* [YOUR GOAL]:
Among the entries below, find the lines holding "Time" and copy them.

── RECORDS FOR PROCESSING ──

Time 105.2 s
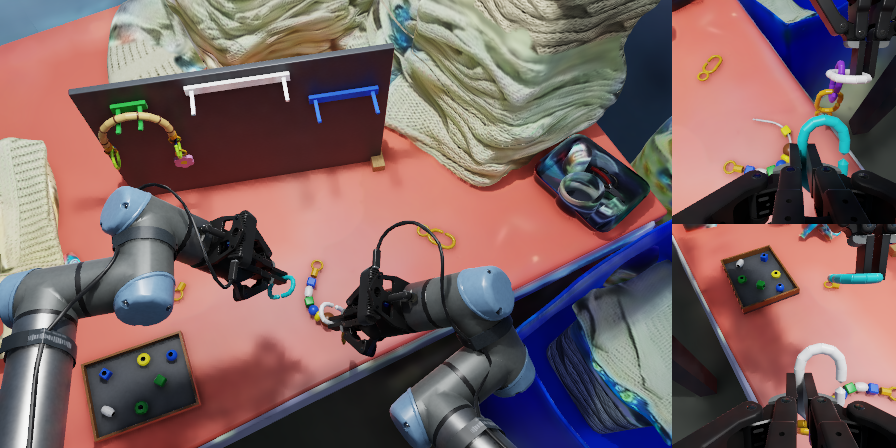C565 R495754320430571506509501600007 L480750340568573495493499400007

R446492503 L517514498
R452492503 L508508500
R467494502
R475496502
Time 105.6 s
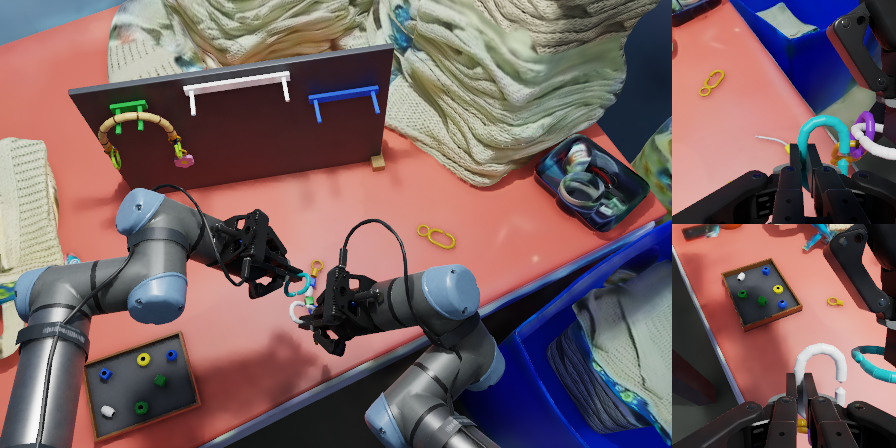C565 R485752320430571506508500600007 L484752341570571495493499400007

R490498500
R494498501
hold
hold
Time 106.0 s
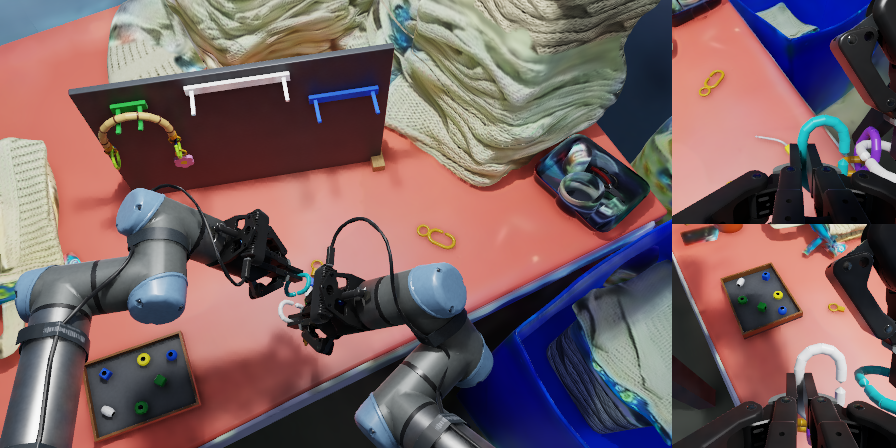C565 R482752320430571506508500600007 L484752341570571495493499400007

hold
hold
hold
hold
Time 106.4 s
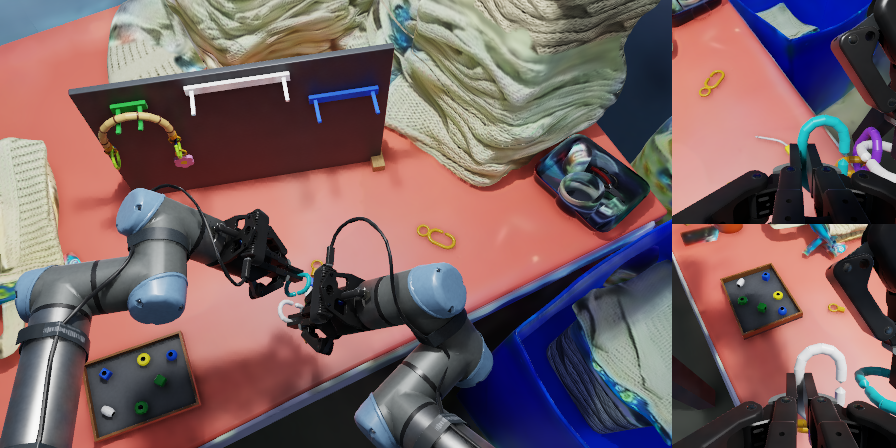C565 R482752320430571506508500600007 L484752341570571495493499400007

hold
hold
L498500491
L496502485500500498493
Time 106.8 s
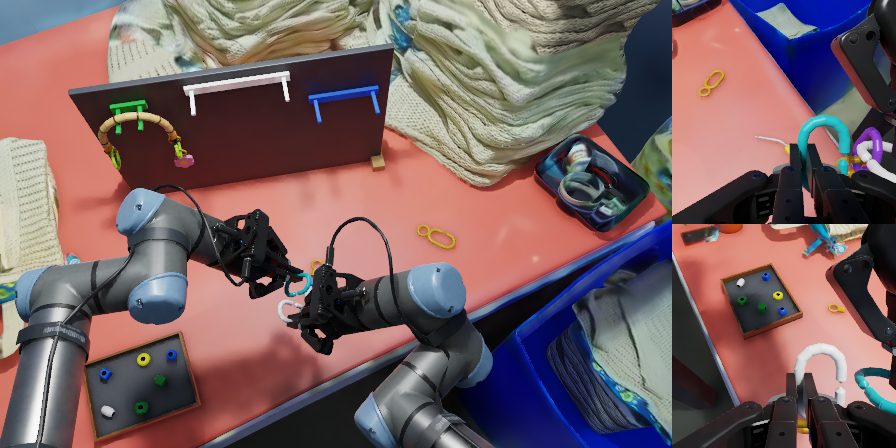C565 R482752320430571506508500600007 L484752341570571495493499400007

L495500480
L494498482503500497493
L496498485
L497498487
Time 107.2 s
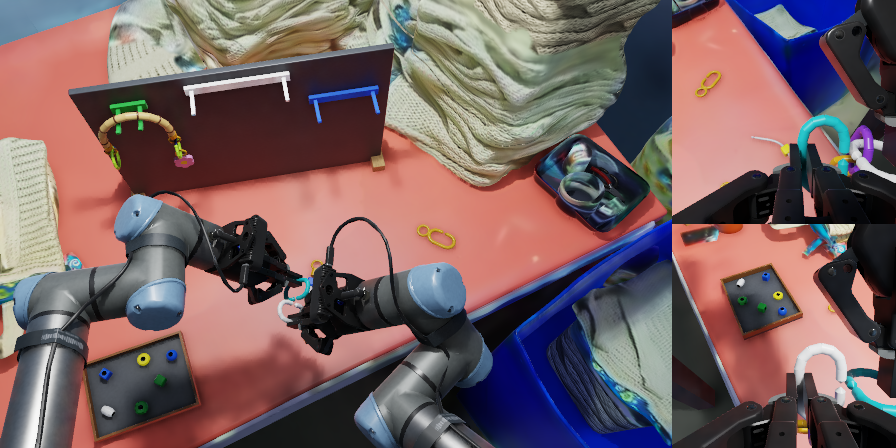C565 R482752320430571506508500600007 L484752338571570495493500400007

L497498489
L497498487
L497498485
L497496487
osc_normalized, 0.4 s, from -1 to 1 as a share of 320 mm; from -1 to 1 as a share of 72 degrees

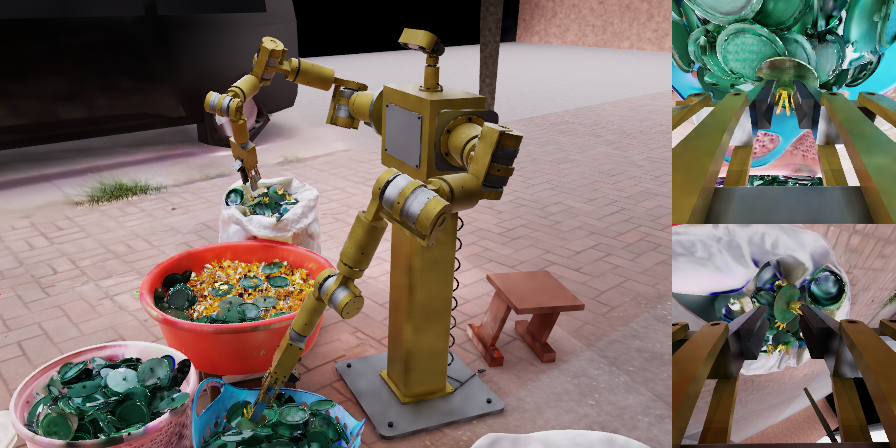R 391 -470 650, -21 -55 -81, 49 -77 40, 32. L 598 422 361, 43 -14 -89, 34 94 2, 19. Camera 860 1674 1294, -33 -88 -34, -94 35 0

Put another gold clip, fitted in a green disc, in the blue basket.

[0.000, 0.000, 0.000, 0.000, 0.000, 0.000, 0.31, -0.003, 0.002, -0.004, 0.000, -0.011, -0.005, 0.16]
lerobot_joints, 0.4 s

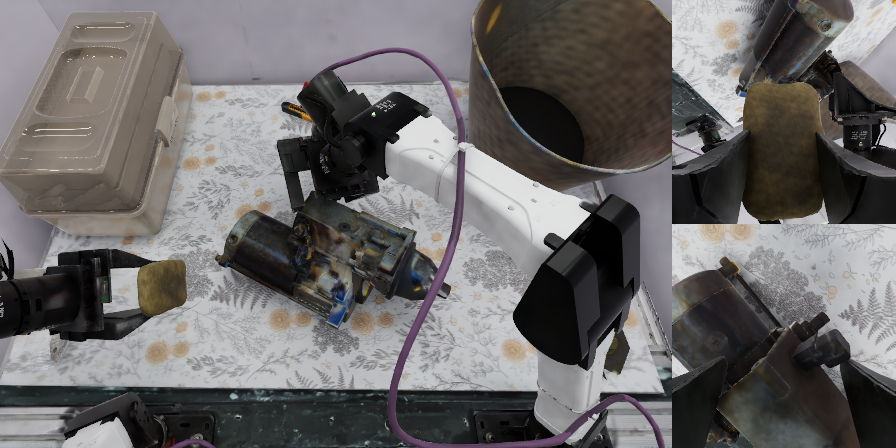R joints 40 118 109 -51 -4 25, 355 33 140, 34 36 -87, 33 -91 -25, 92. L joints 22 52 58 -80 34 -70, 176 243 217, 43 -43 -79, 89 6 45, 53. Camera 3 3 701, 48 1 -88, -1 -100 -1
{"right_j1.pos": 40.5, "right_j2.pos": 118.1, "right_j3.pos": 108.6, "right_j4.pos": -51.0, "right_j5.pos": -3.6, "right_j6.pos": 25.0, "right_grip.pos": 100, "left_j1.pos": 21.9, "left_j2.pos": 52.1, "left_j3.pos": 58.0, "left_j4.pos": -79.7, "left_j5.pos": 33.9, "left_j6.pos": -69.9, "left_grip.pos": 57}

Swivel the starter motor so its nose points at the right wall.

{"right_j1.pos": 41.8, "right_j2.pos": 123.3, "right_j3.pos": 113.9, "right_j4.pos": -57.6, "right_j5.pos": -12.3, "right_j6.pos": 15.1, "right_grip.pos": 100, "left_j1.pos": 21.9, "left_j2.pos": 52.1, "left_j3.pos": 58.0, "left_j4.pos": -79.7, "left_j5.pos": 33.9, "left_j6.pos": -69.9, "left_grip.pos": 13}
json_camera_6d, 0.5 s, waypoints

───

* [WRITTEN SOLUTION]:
Time 105.2 s
Time 105.6 s
Time 106.0 s
Time 106.4 s
Time 106.8 s
Time 107.2 s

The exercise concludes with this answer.